Re: Revised: Data Modeling advise for Cassandra 0.8 (added #8)
Thanks Aaron, I have already checked out Twissandra. I was mainly looking to see how Secondary Indexes can be used and how they effect Data Modeling. There doesn't seem to be a lot of coverage on them. In addition, I couldn't tell what kind of Partitioner is Twissandra using and why. cheers, Drew On Mar 31, 2011, at 5:53 AM, aaron morton wrote: > Drew, > The Twissandra project is a twitter clone in cassandra, it may give you > some insight into how things can be modelled > https://github.com/thobbs/twissandra > > If you are just starting then consider something like... > > - CF to hold the user, their data and their network links > - standard CF to hold a blog entry, key is a timestamp > - standard CF to hold blog comments, each comment as a single column > where the name is a long timestamp > - standard CF to hold the blogs for a user, key is the user id and each > column is the blog key > > Thats not a great schema but it's a simple starting point you can build on > and refine using things like secondary indexes and doing more/less in the > same CF. > > Good luck. > Aaron > > On 30 Mar 2011, at 15:13, Drew Kutcharian wrote: > >> I'm pretty new to Cassandra and I would like to get your advice on modeling. >> The object model of the project that I'm working on will be pretty close to >> Blogger, Tumblr, etc. (or any other blogging website). >> Where you have Users, that each can have many Blogs and each Blog can have >> many comments.
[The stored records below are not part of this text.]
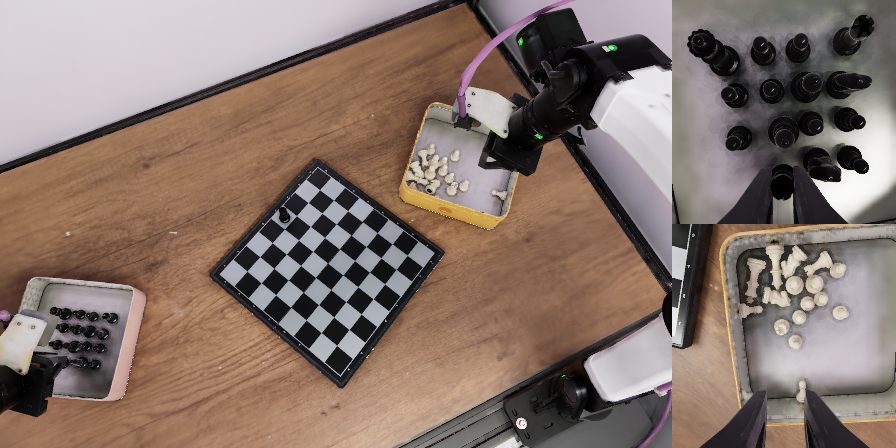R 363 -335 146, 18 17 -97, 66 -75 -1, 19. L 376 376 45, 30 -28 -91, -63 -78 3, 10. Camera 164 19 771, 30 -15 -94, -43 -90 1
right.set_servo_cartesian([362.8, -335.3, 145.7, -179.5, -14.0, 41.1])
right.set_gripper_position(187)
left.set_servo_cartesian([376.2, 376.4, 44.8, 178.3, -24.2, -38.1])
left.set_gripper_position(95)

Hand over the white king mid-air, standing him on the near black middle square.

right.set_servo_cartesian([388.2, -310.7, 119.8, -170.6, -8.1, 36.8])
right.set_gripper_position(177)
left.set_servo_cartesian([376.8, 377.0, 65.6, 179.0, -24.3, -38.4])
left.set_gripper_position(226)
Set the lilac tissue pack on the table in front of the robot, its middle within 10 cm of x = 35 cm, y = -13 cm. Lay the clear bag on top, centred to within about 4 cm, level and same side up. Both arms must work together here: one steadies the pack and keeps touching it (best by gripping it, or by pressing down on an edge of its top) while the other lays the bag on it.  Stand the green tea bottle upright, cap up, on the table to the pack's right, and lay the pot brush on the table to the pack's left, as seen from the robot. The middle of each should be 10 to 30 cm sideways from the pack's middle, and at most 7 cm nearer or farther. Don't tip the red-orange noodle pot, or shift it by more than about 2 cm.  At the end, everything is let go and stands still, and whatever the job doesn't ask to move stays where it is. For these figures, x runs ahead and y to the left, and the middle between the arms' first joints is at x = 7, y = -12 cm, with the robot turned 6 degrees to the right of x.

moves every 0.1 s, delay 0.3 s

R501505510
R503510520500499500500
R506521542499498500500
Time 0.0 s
How would you model this efficiently considering: >> >> 1) Be able to directly link to a User >> 2) Be able to directly link to a Blog >> 3) Be able to query and get all the Blogs for a User ordered by time created >> descending (new blogs first) >> 4) Be able to query and get all the Comments for each Blog ordered by time >> created ascending (old comments first) >> 5) Be able to link different Users to each other, as a network. >> 6) Have a well distributed hash so we don't end up with "hot" nodes, while >> the rest of the nodes are idle >> 7) It would be nice to show a User how many Blogs they have or how many >> comments are on a Blog, without iterating thru the whole dataset. >> NEW: 8) Be able to query for the most recently added Blogs. For example, >> Blogs added today, this week, this month, etc. >> >> The target Cassandra version is 0.8 to use the Secondary Indexes. The goal >> is to be very efficient, so no Text keys. We were thinking of using Time >> Based 64bit ids, using Snowflake. >> >> Thanks, >> >> Drew >
Re: Any way to get different unique time UUIDs for the same time value?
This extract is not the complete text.